Эх, обманывали ее органы чувств: горчило не кофе и не сигареты, горечью выкристаллизовывались душевная смута и страх. Копились из года в год, почти никак себя не проявляли, а теперь вот травят…
– Максим сам себя сгубил. – Зинаида взяла со стола пепельницу. – Наркотиками этими треклятыми.
Может, сам, а может, и не сам… Ната щелкнула зажигалкой, прикуривая, взмахнула рукой, отгоняя от лица облачко дыма.
– Жалеете его, Ната Павловна? – Домработница застыла с зажатой в руке пепельницей, посмотрела жалостливо и настойчиво одновременно.
– Жалею, – Ната кивнула, забрала пепельницу, пристроила у себя на коленях. – Я их всех жалею.
– Так уж и всех? – Зинаида покачала головой. – А отчего ж вы с Мартой тогда так неласково, Ната Павловна? Знаю, вы их всех вырастили, они вам все как родные, но Марта-то родная на самом деле, по крови родная.
По крови родная… Знает Зинаида, куда бить, чтоб больнее было. Может, и не нарочно, да только от этого не легче. И ведь не объяснишь, в себе все приходится держать: и про ту ночь, и про другую… Родная кровь… такая же черная. Тут одной только любовью не справишься, тут по-другому нужно. Знать бы еще, как по-другому. Пять лет словно чужие, словно враги, по острию бритвы, так, что ноги в кровь. Где любовь, где ненависть – не разобрать. За такую услугу, за то молчание ненависть – самая верная плата. Но это только между ними, тут посторонним делать нечего.
– Ну, была девка шебутной, было дело. – Зинаида, если и поняла ее многозначительное молчание, то проигнорировала. – Ну, дурила по малолетству. А кто не дурил? Это ж Максим, царствие ему небесное, ее втянул. Он же всегда без тормозов был, а она такая… наивная, доверчивая.
Марта наивная?! Может, и была в детстве, только эта пора давно закончилась, выросла девочка, а она не усмотрела, упустила момент, когда черная кровь начала себя проявлять. Поначалу-то и не особо заметно было, права Зинаида – молодые все шебутные, но все равно смотреть нужно было за внучкой во все глаза, а она проморгала. Вот и платят они теперь обе, каждая по собственным счетам. Вот и горечи оттого прибавилось.

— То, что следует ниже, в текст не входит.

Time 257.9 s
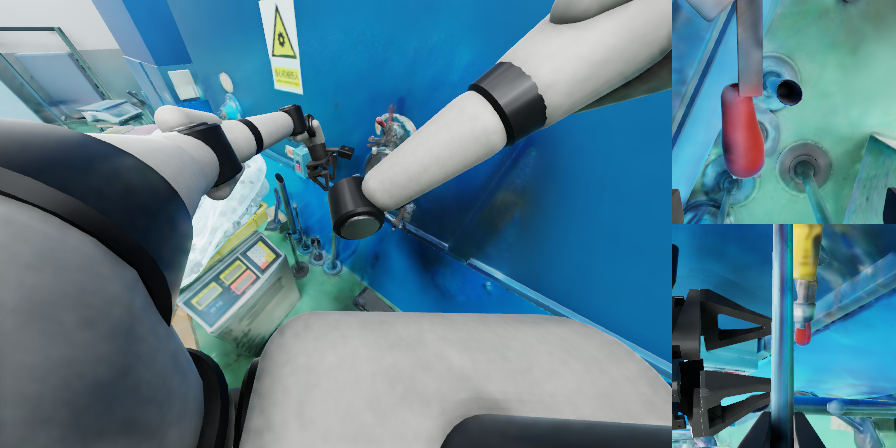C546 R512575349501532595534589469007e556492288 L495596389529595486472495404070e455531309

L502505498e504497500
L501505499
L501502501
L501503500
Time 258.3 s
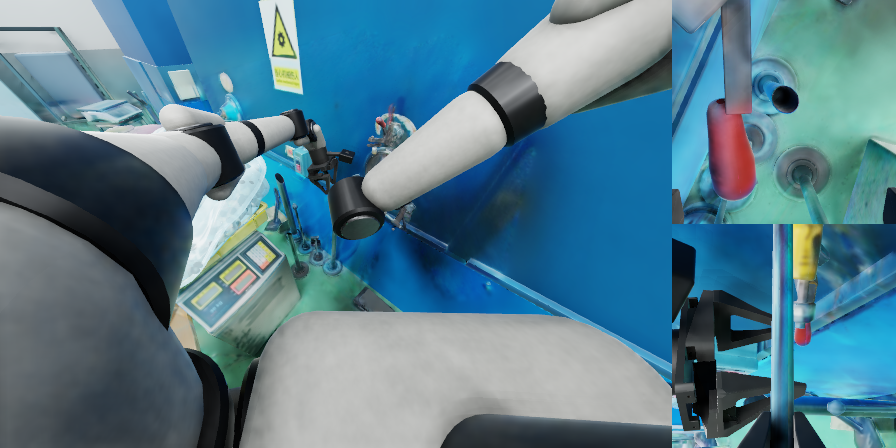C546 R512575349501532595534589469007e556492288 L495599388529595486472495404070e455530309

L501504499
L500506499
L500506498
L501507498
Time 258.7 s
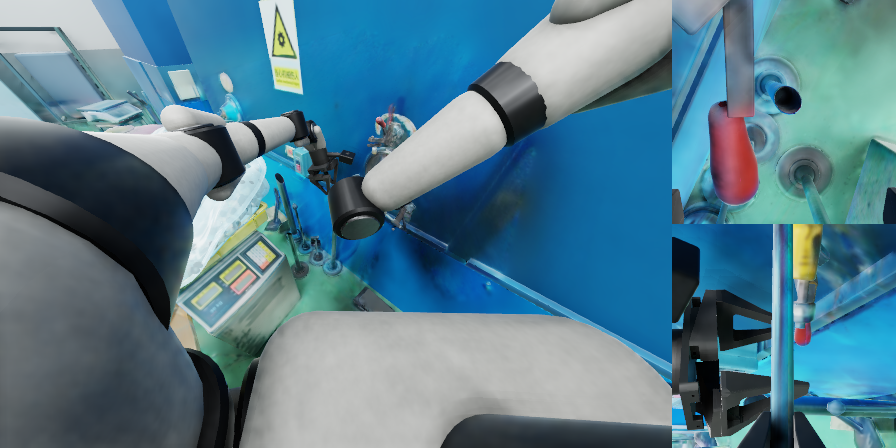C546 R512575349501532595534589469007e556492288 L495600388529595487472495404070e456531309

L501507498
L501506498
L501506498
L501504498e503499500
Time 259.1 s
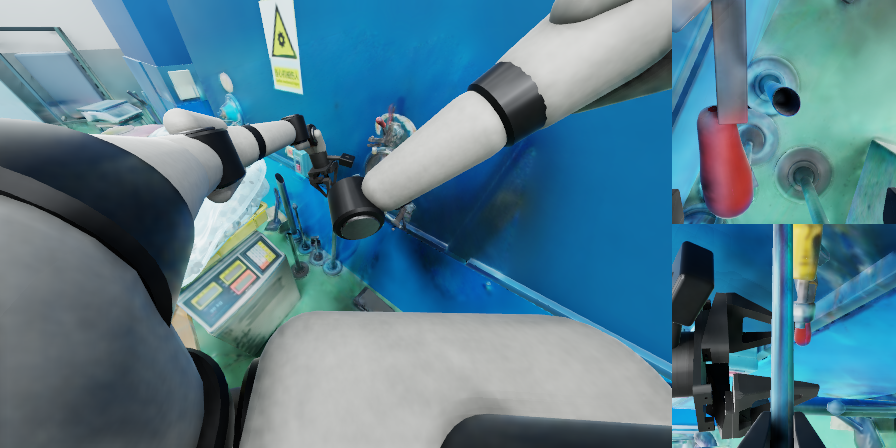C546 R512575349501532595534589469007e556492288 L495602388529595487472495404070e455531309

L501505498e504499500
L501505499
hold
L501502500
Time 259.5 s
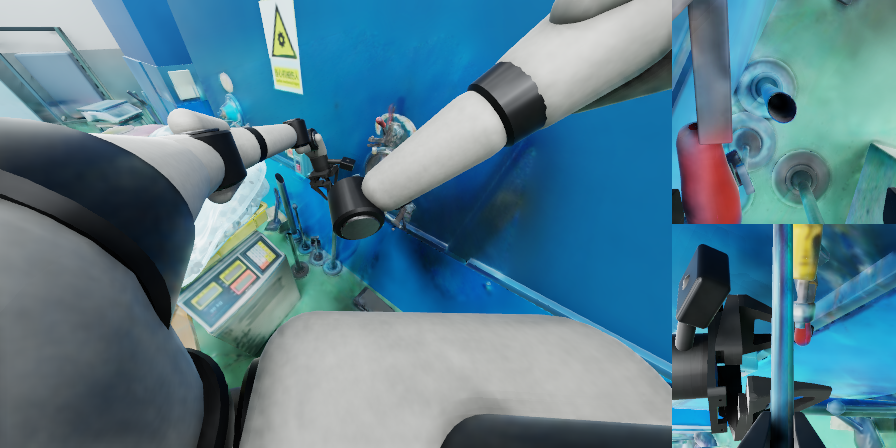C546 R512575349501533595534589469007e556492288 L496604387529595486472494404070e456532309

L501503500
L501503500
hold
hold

– Зинаида. – Ната многозначительно побарабанила пальцами по портсигару.
– А сейчас-то Марта совсем другая стала: денег у вас не просит, для мужских журналов голяком не снимается, машины по пьяной лавочке не разбивает, своим умом живет. Что ж вы с ней так-то? А, Ната Павловна? – Когда-то ярко-голубые, а теперь вылинявшие до невзрачно-серого глаза домработницы смотрели с укором. Нет, нельзя давать прислуге волю, даже такой преданной, как Зинаида.
– Вон пошла. – Ната загасила недокуренную сигарету, развернула коляску так, чтобы видеть только парк за распахнутым настежь окном. – Много говоришь, Зинаида.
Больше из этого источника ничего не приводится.